Skinship (or non-sexual physical affection) is also in and of itself a different ballgame. I've had girlfriends who slept (or who were intending to sleep) with a man on the first date turn right around and complain about how he tried to kiss, hold hands, or otherwise touch them far too early in the evening. That will sound strange to someone who hasn't been living or dating in Korea very long, but to me (and to them), it makes perfect sense. A man trying to casually touch you too soon, and especially in public, generally gives the feeling of being too aggressive and possibly of having the wrong intentions, in a manner which is completely unrelated to whether or not he is invited up at the end of the night.
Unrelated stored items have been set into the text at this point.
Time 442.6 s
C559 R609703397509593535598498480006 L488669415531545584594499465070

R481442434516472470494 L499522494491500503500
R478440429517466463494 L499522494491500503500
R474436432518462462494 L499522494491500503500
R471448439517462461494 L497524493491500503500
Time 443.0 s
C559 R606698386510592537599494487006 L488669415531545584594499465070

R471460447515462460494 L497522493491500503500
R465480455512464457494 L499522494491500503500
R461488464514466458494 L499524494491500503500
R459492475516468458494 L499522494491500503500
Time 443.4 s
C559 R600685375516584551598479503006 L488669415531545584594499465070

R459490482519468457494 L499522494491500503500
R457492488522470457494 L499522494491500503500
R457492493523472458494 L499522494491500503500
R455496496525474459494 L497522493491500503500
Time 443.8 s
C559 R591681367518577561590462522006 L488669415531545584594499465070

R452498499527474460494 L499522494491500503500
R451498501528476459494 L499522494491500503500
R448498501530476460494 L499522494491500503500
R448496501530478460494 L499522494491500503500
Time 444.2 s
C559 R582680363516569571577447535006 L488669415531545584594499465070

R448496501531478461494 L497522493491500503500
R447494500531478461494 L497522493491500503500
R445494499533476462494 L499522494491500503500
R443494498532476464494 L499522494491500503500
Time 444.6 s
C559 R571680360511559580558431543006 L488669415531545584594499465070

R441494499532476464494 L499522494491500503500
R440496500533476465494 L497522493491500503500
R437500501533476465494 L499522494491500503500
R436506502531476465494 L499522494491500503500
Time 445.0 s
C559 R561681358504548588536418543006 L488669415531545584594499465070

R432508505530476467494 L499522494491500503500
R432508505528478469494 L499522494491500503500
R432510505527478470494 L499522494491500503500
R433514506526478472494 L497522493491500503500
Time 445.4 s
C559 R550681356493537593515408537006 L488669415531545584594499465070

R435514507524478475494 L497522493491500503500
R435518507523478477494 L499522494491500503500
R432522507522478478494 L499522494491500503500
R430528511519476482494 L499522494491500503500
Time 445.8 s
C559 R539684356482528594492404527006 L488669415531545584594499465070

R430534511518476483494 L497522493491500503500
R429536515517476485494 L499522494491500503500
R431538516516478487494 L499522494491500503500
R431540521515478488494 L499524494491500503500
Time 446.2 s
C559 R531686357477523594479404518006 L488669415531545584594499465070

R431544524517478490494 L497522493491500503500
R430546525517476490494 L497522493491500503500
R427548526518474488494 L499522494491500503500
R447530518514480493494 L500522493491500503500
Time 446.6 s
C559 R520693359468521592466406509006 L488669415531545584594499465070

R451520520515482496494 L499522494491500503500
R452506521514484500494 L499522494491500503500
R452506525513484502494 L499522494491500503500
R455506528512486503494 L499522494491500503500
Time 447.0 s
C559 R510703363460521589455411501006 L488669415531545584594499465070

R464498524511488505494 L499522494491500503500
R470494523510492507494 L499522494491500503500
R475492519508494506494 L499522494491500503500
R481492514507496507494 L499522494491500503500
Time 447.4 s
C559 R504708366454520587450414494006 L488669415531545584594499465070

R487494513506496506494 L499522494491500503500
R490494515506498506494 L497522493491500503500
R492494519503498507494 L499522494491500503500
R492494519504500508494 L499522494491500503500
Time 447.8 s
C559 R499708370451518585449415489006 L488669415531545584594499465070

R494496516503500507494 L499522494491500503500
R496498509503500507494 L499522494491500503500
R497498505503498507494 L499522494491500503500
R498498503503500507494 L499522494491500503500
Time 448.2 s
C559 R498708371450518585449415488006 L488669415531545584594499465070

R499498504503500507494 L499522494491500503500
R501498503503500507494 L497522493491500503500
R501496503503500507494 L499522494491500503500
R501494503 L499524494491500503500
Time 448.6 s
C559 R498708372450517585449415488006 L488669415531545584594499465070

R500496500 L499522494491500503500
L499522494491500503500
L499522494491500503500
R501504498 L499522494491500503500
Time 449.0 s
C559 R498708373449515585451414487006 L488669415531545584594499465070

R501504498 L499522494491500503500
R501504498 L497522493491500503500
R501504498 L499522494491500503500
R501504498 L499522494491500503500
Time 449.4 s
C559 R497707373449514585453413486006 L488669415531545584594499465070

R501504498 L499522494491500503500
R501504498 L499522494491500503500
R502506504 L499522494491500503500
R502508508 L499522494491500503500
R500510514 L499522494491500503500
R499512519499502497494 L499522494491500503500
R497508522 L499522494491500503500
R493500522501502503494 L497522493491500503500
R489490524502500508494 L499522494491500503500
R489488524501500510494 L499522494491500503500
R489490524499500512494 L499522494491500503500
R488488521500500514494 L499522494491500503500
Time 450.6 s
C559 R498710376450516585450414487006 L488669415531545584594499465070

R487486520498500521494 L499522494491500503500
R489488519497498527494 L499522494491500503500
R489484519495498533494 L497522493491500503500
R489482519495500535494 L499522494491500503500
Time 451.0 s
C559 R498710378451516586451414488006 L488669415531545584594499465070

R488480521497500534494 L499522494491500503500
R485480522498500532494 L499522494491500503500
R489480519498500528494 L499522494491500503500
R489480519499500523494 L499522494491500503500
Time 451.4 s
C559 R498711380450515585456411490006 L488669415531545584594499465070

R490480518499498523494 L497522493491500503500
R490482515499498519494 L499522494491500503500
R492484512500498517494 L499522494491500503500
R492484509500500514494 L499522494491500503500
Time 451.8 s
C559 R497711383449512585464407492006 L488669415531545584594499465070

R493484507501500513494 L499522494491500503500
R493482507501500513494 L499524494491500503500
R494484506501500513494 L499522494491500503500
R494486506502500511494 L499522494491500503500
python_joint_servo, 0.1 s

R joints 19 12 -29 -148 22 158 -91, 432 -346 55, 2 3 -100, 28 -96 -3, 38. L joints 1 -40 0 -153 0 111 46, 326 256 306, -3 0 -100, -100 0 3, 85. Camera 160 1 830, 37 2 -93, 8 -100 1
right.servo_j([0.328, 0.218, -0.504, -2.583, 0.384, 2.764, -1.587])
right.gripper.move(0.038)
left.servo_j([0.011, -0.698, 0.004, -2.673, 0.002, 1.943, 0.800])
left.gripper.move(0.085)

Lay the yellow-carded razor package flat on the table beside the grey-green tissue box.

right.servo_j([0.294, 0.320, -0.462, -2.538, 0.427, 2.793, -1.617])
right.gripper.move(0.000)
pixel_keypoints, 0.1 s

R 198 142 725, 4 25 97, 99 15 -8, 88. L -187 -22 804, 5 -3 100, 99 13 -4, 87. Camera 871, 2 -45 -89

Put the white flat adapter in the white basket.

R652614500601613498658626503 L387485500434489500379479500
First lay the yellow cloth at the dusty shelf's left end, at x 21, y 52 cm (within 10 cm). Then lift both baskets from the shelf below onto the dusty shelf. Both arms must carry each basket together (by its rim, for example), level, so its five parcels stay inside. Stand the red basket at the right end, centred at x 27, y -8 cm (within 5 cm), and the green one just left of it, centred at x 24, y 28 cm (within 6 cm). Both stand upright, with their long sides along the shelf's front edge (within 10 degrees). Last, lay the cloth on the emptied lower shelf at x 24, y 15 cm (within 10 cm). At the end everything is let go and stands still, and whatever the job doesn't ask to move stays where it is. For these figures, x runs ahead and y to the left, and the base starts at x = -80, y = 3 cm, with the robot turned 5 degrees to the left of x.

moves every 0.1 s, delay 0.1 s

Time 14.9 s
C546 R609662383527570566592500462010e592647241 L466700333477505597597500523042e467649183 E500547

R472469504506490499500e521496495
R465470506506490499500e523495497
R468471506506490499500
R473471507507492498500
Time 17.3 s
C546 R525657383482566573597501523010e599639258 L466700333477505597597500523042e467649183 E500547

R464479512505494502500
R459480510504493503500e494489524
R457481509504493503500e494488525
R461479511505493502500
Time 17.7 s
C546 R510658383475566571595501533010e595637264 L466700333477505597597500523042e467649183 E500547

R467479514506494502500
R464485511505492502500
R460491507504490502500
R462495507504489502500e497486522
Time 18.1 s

The long and the short of it is, the rules are not just on a different scale or in a different order -- they're completely different. And that's why trying to create a /=/ relationship between them is so difficult -- because, as far as I can tell, there is no such relationship. It's just a matter of relearning your "instincts". Which, oddly enough, myself and most of my friends have found to be most difficult in reverse. As in, we find it more difficult to shift back to the Western way of thinking than we did adjusting to the Korean way to begin with. I assume that's what your daughter's friend is going through, as well.
It's something that's very difficult to explain (at least for me), and I don't know if I've done it much justice, so I can understand why your daughter's friend may have resorted to putting it into such terms. Because, in truth, it's very difficult to verbalize to someone who doesn't already know.